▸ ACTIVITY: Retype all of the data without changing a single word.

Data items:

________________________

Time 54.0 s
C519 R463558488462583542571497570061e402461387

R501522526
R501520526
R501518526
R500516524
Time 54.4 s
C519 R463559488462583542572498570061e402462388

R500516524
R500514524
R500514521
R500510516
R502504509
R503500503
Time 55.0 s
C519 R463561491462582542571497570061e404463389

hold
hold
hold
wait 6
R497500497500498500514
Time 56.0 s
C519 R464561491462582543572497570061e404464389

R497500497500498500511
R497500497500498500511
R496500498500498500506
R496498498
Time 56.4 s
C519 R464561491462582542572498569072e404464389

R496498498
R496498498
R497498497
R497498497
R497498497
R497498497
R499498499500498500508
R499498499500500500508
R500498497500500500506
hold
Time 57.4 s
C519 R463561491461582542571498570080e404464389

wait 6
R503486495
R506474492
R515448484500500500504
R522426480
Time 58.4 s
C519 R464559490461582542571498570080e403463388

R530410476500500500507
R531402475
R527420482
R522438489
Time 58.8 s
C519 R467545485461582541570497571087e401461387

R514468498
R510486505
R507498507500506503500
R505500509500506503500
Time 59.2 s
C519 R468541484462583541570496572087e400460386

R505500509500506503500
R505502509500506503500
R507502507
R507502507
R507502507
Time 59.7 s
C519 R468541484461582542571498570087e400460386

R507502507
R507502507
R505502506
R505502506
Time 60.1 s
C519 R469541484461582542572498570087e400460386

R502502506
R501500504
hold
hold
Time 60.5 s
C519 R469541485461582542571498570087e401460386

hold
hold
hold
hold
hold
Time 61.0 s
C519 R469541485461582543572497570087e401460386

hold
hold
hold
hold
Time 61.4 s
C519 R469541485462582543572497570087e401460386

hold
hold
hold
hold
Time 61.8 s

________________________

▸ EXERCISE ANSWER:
Time 54.0 s
C519 R463558488462583542571497570061e402461387

R501522526
R501520526
R501518526
R500516524
Time 54.4 s
C519 R463559488462583542572498570061e402462388

R500516524
R500514524
R500514521
R500510516
R502504509
R503500503
Time 55.0 s
C519 R463561491462582542571497570061e404463389

hold
hold
hold
wait 6
R497500497500498500514
Time 56.0 s
C519 R464561491462582543572497570061e404464389

R497500497500498500511
R497500497500498500511
R496500498500498500506
R496498498
Time 56.4 s
C519 R464561491462582542572498569072e404464389

R496498498
R496498498
R497498497
R497498497
R497498497
R497498497
R499498499500498500508
R499498499500500500508
R500498497500500500506
hold
Time 57.4 s
C519 R463561491461582542571498570080e404464389

wait 6
R503486495
R506474492
R515448484500500500504
R522426480
Time 58.4 s
C519 R464559490461582542571498570080e403463388

R530410476500500500507
R531402475
R527420482
R522438489
Time 58.8 s
C519 R467545485461582541570497571087e401461387

R514468498
R510486505
R507498507500506503500
R505500509500506503500
Time 59.2 s
C519 R468541484462583541570496572087e400460386

R505500509500506503500
R505502509500506503500
R507502507
R507502507
R507502507
Time 59.7 s
C519 R468541484461582542571498570087e400460386

R507502507
R507502507
R505502506
R505502506
Time 60.1 s
C519 R469541484461582542572498570087e400460386

R502502506
R501500504
hold
hold
Time 60.5 s
C519 R469541485461582542571498570087e401460386

hold
hold
hold
hold
hold
Time 61.0 s
C519 R469541485461582543572497570087e401460386

hold
hold
hold
hold
Time 61.4 s
C519 R469541485462582543572497570087e401460386

hold
hold
hold
hold
Time 61.8 s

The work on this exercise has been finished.